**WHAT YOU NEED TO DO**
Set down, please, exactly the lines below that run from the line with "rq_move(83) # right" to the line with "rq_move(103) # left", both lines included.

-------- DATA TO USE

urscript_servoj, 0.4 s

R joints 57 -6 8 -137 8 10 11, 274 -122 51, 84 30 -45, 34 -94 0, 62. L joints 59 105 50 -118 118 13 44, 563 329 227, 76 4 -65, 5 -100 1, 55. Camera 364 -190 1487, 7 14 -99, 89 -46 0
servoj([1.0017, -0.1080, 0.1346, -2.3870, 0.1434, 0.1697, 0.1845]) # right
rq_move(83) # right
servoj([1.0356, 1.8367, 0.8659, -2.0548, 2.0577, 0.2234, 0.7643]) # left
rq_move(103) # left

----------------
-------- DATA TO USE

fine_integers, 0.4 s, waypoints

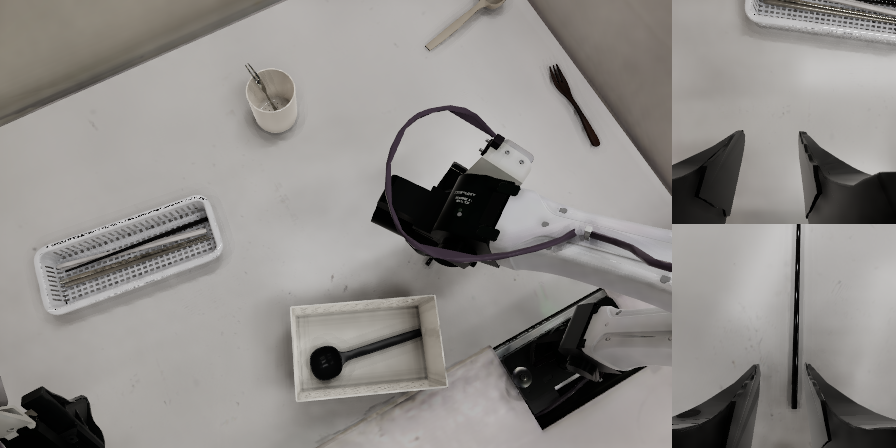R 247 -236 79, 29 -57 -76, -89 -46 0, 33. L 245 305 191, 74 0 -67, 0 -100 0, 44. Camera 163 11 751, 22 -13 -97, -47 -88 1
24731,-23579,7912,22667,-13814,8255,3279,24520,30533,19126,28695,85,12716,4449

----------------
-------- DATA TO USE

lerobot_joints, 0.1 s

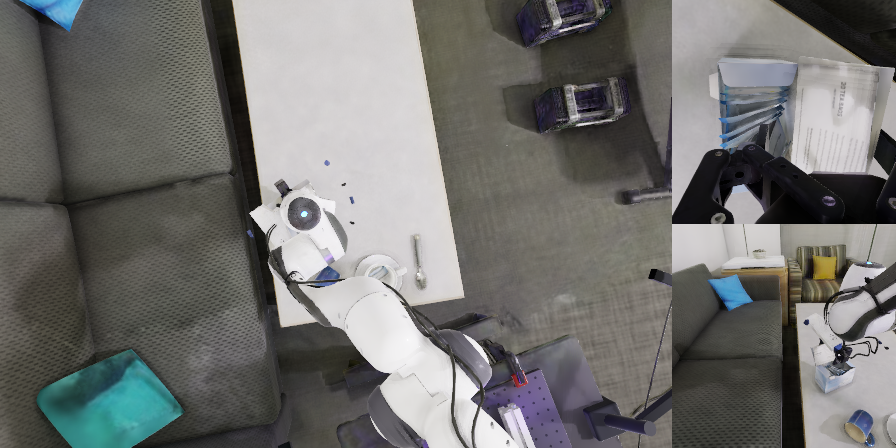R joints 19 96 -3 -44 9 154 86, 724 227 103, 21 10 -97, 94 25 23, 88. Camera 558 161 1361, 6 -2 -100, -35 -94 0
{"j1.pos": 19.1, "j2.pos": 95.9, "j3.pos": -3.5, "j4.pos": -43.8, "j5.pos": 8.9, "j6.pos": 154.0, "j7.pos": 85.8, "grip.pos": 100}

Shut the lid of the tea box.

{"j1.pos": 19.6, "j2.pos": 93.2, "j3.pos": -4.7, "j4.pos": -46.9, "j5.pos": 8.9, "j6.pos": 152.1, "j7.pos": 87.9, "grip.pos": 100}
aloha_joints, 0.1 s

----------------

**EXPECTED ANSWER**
rq_move(83) # right
servoj([1.0356, 1.8367, 0.8659, -2.0548, 2.0577, 0.2234, 0.7643]) # left
rq_move(103) # left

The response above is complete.